Podría haber estado en cualquier otro sitio pero estaba trabajando en Odessa, a orillas del Mar Negro. Hacía un calor más propio del desierto de Almería que de otra cosa, pero mis aspiraciones profesionales siempre andan ávidas de alcanzar nuevas proezas que poder contar luego a mis nietos y, a veces, no me doy cuenta de que voy alcanzando una edad en la que el cuerpo y la mente comienzan a disociarse. De cualquier modo, todo hay que decirlo, entre visita y visita y reunión y reunión siempre aparece un hueco en el que ejercer de turista a tiempo parcial. Alguien me había dicho que venir a Odessa y no subir y bajar las famosas Escalinatas de Potemkin podrían acarrear viente años de mala suerte. Así que, sin pensarlo dos veces, me lancé escaleras abajo desafiando a mi infortunio. A mitad de camino de tan colosal bajada ya sentí que algo no iba bien. Mis ojos, clavados en el azul oscuro de aquel mar en calma, repararon en un viejo carguero de la época soviética y en una anciana menuda que subía las escaleras como un triatleta dopado hasta las cejas.

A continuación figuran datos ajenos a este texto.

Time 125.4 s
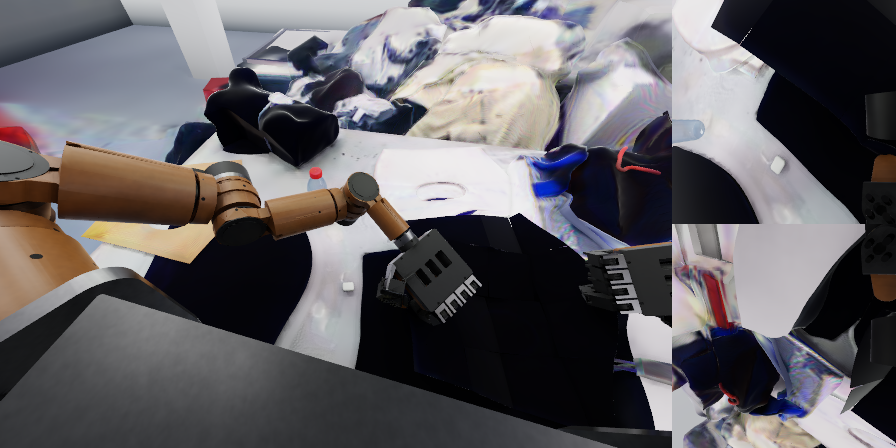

Al llegar abajo mis piernas temblaban. Una rubia espectacular de casi dos metros de altura me arrimó un micrófono a la boca mientras, a su lado, un gorila, del mismo tamaño pero de mayor grosor que la reportera, sostenía una cámara de televisión, por lo que, sin venir a cuento, me vi inmerso en una entrevista de algún canal, más que probablemente prorruso. Como ustedes imaginarán, ante mí se presentaron dos grandes inconvenientes para dar continuidad a aquel conato de entrevista con la que pretendían inmortalizarme en los ámbitos postsoviéticos: en primer lugar yo no hablo ruso, y en segundo lugar, no me quedaba resuello.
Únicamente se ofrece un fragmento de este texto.